Anyone who has been surfing the web for a while is probably used to clicking through a CAPTCHA grid of street images, identifying everyday objects to prove that they're a human and not an automated bot. Now, though, new research claims that locally run bots using specially trained image-recognition models can match human-level performance in this style of CAPTCHA, achieving a 100 percent success rate despite being decidedly not human.
Despite this, the older reCAPTCHA v2 is still used by millions of websites. And even sites that use the updated reCAPTCHA v3 will sometimes use reCAPTCHA v2 as a fallback when the updated system gives a user a low "human" confidence rating.

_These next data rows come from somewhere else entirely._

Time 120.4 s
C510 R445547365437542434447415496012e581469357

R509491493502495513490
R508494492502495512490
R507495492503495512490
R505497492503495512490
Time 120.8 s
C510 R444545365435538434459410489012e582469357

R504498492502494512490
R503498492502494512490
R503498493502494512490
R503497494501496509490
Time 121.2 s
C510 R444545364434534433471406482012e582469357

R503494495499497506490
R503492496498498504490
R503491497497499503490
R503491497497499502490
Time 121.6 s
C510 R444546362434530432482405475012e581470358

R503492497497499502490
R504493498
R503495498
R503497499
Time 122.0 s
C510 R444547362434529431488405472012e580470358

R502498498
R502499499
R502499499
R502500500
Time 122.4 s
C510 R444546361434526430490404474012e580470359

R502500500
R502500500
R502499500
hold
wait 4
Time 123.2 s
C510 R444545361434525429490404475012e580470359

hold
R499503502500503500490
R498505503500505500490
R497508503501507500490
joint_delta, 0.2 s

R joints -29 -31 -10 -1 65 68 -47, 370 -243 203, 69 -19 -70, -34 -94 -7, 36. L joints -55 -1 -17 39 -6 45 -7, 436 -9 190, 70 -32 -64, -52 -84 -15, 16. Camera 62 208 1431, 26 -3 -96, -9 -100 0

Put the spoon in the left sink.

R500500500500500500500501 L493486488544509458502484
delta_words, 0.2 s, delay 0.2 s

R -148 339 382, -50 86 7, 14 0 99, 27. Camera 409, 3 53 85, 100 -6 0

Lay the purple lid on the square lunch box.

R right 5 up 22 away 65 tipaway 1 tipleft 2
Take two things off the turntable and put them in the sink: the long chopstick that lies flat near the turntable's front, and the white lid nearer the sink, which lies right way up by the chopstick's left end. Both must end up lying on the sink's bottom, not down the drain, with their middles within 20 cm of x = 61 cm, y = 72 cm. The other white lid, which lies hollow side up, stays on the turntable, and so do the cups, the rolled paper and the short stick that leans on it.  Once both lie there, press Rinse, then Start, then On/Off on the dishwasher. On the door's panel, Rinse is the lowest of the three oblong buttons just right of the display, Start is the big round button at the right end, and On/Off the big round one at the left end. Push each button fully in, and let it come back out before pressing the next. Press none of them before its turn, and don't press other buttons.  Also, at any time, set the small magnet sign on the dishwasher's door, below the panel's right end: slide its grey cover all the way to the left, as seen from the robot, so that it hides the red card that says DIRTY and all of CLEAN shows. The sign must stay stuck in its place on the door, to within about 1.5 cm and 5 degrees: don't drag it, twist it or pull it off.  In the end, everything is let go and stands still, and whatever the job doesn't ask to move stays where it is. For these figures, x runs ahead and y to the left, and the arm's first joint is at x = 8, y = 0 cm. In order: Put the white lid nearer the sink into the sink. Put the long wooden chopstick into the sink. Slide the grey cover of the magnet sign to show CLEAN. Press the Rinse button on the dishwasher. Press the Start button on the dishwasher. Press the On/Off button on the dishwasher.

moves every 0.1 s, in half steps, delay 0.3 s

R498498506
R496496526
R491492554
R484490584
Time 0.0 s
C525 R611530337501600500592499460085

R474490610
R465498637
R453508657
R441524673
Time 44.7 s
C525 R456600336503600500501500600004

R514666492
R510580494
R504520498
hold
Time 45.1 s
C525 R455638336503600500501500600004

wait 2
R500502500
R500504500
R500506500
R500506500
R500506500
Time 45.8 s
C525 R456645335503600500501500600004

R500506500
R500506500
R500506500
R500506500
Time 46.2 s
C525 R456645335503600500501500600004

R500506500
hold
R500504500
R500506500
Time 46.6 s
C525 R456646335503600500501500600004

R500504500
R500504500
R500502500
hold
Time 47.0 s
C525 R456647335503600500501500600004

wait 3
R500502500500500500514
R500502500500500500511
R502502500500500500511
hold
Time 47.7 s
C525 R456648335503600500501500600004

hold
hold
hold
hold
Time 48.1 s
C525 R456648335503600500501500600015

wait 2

After training the model on 14,000 labeled traffic images, the researchers had a system that could identify the probability that any provided CAPTCHA grid image belonged to one of reCAPTCHA v2's 13 candidate categories. The researchers also used a separate, pre-trained YOLO model for what they dubbed "type 2" challenges, where a CAPTCHA asks users to identify which portions of a single segmented image contain a certain type of object (this segmentation model only worked on nine of 13 object categories and simply asked for a new image when presented with the other four categories).
Beyond the image-recognition model, the researchers also had to take other steps to fool reCAPTCHA's system. A VPN was used to avoid detection of repeated attempts from the same IP address, for instance, while a special mouse movement model was created to approximate human activity. Fake browser and cookie information from real web browsing sessions was also used to make the automated agent appear more human.